Вообще-то ее зовут просто Марина. Но у нее фамилия Юшина, и Мот зовет ее так при следующем объяснении.
– Я считаю, что у человека и фамилия, и имя должны быть равноправными. А то М. Юшина можно говорить, а почему Ю. Марина нельзя?
Юмарина на партнера не обижается.
Неимоверным прыжком она одолевает расстояние от порога до стола и взлетает ему на загривок.
Поэтому чай он уже допивает с Юмариной на шее.
– Чего у вас сегодня на четвертое? – спрашивает Юмарина, спорхнув с шеи Мота и подойдя к Максу.
Он возле нее, кажется, еще более огромней и беспощадно увольневатей.
– Уроки пришел брать? – попутно интересуется Юмарина, сняв с него какую-то невидимость.
Она от других женщин отличается именно этим. Пальцы ее, словно клюв некой птицы, так во что-то и тычутся, обязательно находя что-то другими невидимое или незамеченное.

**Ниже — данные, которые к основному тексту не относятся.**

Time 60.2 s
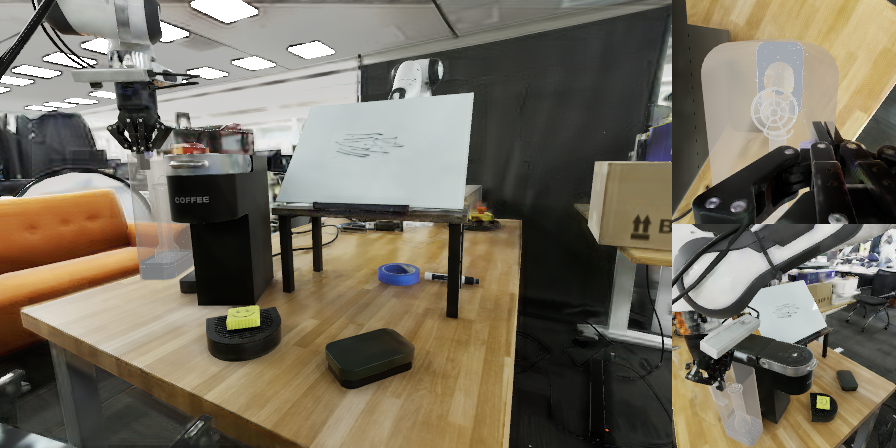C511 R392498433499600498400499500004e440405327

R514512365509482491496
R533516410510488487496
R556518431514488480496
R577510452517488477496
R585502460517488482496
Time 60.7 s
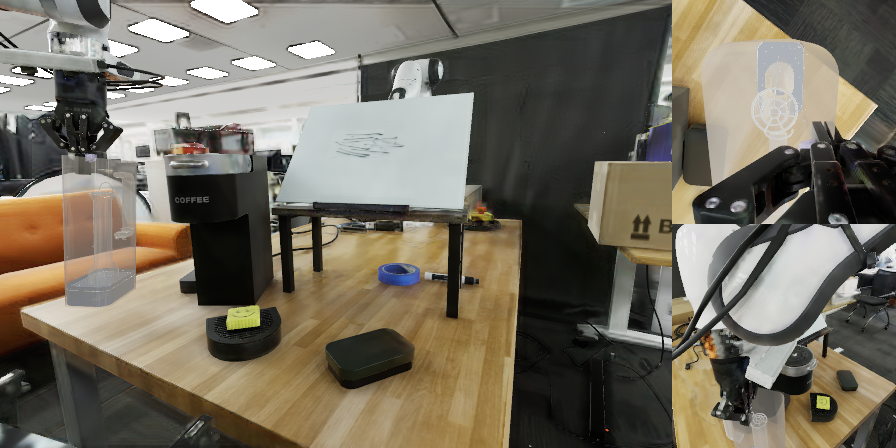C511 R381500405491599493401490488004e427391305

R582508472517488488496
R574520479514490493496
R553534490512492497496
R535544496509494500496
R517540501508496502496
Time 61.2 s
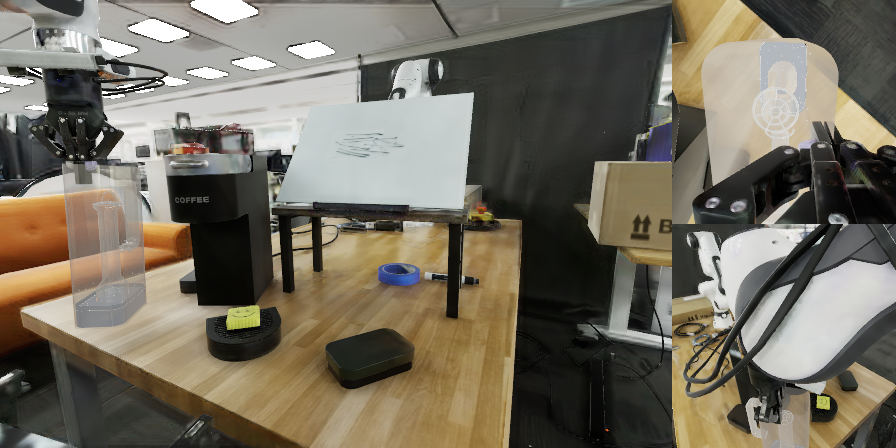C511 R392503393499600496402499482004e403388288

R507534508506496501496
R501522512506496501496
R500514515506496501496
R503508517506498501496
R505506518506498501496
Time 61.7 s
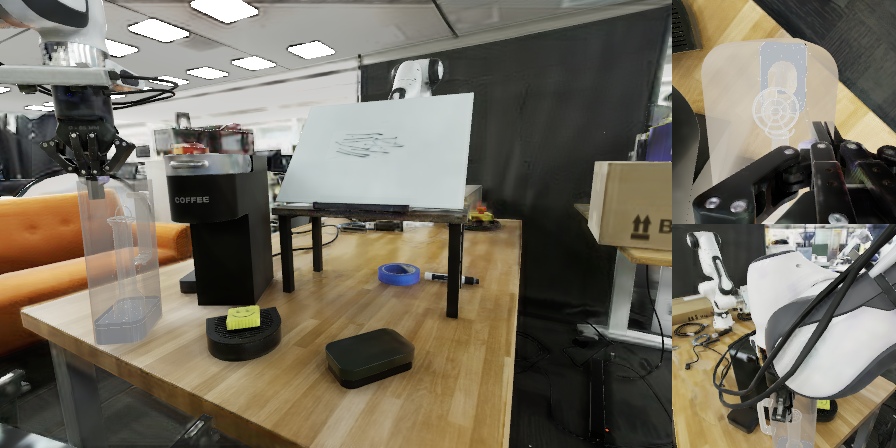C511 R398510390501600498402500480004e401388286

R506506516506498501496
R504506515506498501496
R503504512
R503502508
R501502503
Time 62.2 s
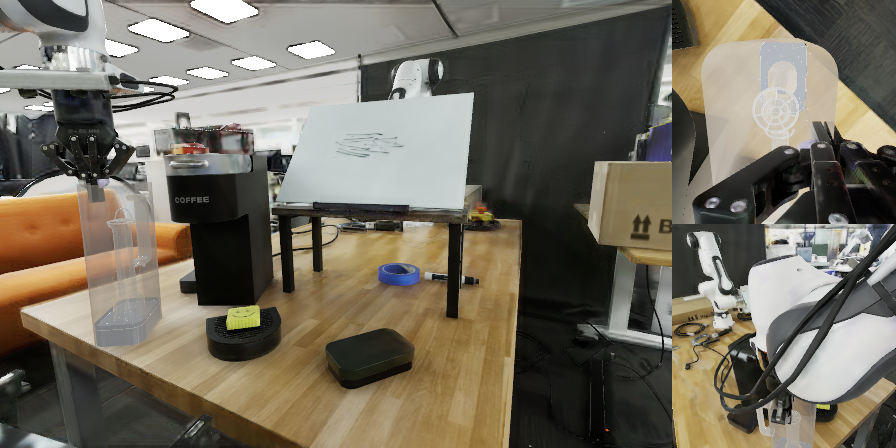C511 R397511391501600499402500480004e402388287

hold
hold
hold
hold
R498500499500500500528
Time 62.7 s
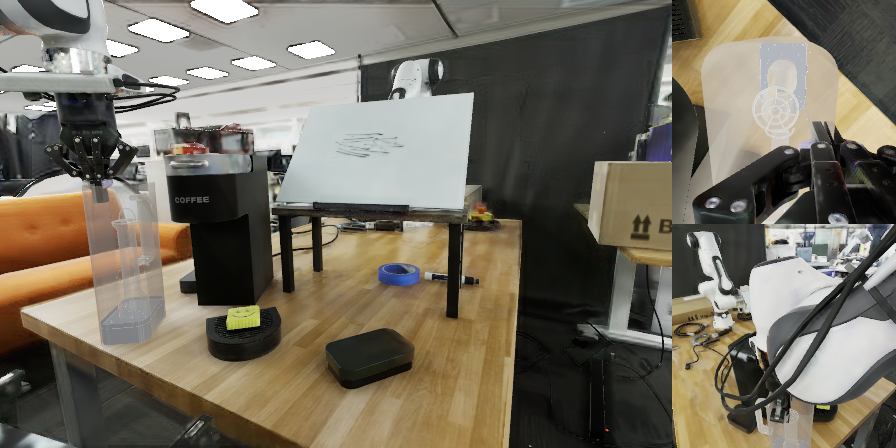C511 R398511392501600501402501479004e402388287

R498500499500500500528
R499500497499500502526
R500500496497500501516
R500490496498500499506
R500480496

«Четвертым» Юморина зовет разговор о политике.
Не дождавшись ответа на первый вопрос, она задает второй:
– Том, правда, что ты скоро станешь отцом?

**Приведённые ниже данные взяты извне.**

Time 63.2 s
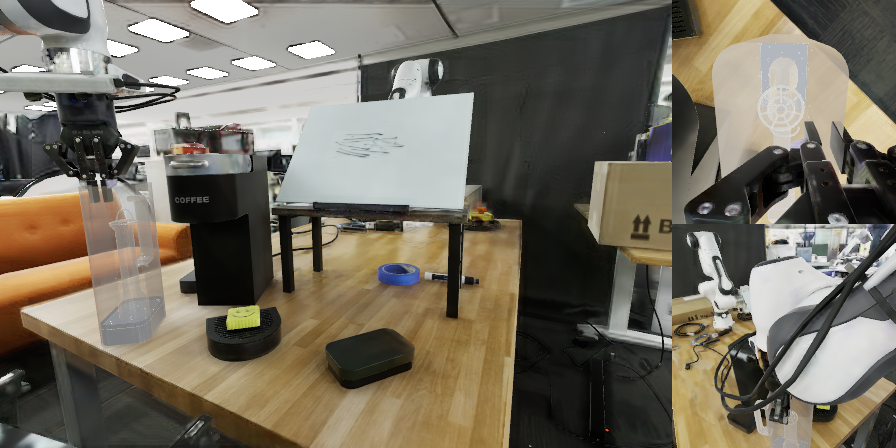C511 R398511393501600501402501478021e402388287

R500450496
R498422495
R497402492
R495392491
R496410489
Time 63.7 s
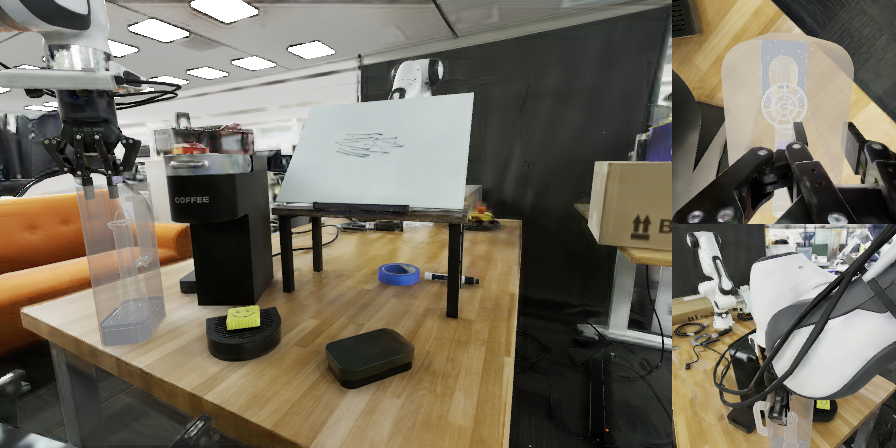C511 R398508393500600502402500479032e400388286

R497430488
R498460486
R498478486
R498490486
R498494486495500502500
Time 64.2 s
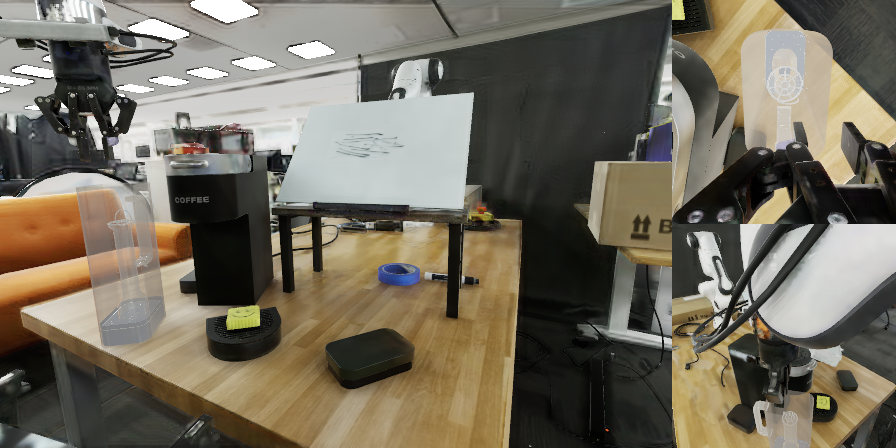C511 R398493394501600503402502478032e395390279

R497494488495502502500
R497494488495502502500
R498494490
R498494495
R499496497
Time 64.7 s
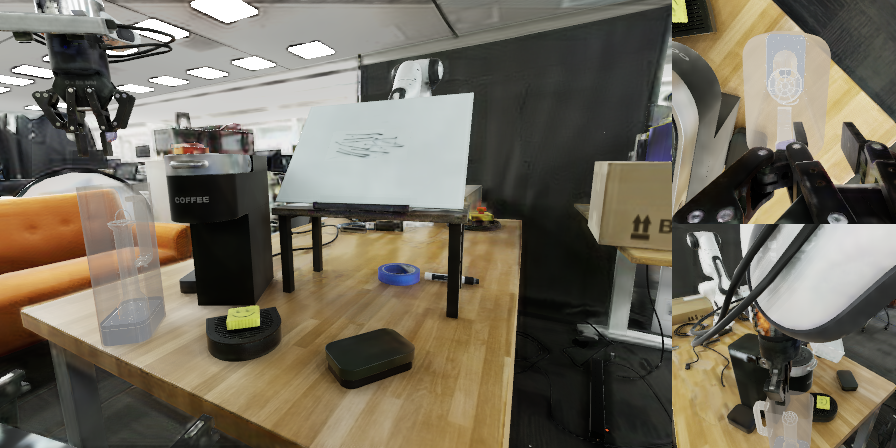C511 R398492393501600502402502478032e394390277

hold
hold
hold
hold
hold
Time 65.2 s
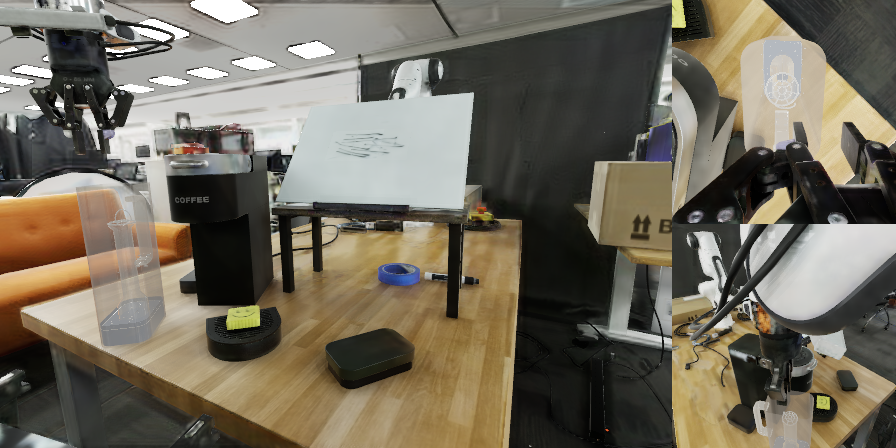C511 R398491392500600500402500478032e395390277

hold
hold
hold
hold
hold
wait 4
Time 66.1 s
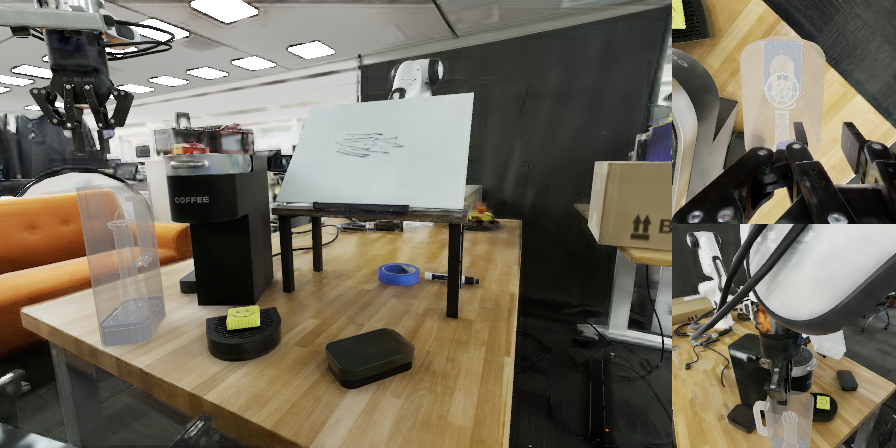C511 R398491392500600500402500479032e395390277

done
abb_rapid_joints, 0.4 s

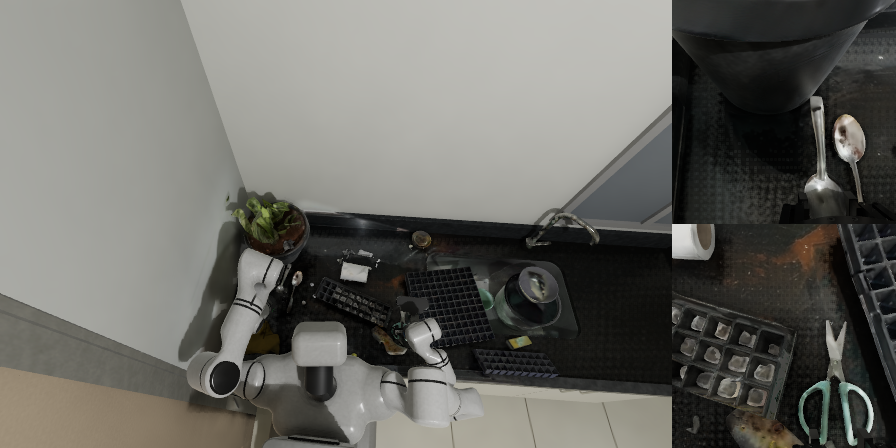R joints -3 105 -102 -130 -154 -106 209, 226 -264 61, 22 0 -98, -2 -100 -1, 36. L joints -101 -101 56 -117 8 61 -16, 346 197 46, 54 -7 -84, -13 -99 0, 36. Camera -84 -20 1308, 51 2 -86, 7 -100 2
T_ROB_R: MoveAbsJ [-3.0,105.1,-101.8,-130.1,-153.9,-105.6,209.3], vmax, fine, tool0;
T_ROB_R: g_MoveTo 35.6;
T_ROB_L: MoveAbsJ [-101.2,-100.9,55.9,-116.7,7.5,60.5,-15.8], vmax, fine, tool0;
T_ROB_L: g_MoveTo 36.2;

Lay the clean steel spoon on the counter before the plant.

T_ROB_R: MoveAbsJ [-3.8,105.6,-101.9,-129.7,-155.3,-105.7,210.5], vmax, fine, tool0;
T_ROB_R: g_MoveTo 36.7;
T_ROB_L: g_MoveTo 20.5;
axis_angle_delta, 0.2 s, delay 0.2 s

Тут нужно еще отметить, что Юморина имеет привычку переворачивать имена. Мота она зовет Томом, а Макса Скамом.
– Ну а у тебя, Скам, как дела? Гарем еще не завел?
Причем, задавая вопросы, она сроду не дожидается на них ответов.

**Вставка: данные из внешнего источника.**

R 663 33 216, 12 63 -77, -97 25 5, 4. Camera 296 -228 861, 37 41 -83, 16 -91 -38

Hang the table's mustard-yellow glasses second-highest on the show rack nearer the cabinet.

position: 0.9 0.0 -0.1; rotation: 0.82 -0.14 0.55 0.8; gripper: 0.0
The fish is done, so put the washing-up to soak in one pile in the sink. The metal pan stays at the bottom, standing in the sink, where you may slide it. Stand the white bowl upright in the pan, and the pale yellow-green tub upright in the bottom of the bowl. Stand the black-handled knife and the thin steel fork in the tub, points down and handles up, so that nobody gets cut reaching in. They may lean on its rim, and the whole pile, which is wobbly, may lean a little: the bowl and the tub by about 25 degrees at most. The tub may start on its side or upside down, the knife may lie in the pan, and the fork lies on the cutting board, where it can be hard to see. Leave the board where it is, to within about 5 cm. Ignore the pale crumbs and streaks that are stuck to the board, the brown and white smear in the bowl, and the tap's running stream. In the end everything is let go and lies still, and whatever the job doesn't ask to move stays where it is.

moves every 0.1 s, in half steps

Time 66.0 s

– Значит, – подытоживает она, – все в порядке или выше, чем более того.
И идет – пальцами – «пастись» по пижаме Мота.
Разговор на ту самую тему, которая сейчас щекотала ему печенки, вроде бы и иссяк, а какое-то саднение на душе осталось. Хотелось доказать свою правоту. Например, вдолбить Моту, что студенты не против порядка.
Более того, они за него. Но только чтобы он был достигнут…
Тут обычно бывает некая заминка. Как же сделать так, чтобы никого не гонять, а всяк – сам бы без принуждения – дисциплинировался с каждым шагом.
Хотя всякому понятно, что поблажка – это букашка, на которую хоть ненароком, но тянет наступить.
Да что далеко ходить. Был у них один учитель, который всячески баловал студентов, ставя им хорошие отметки за отсутствие знаний. Так каких только позорных кличек на него не понавешали.
Вот только некоторые из них: «Верблюд» – что значит, через любую пустыню проведет. (Он преподавал географию). «Осел» – от того, что с любым дураком общий язык найдет. «Пентюх» – ну тут было несколько толкований, одно из которых звучало так: «Человек, у которого внутри нет ничего такого, что намекало на твердость».
Причем, когда его, в конечном счете, попросили вон из университета и Макс, по своей наивности, бросился собирать подписи в защиту поблажника, Волошина никто не поддержал.
Если Лева сдержан, как лев в клетке, то школьный товарищ Кобы Миха Бочаридзе, напоминает тигра, предлагавшего на каждом углу на память свою шкуру.
– Мы слишком рабодушны! – кричит он, явно гордясь, что придумал новое словечко.
С ним скука сидит под лавкой.
Но его напор действительно интеллектуальным не назовешь.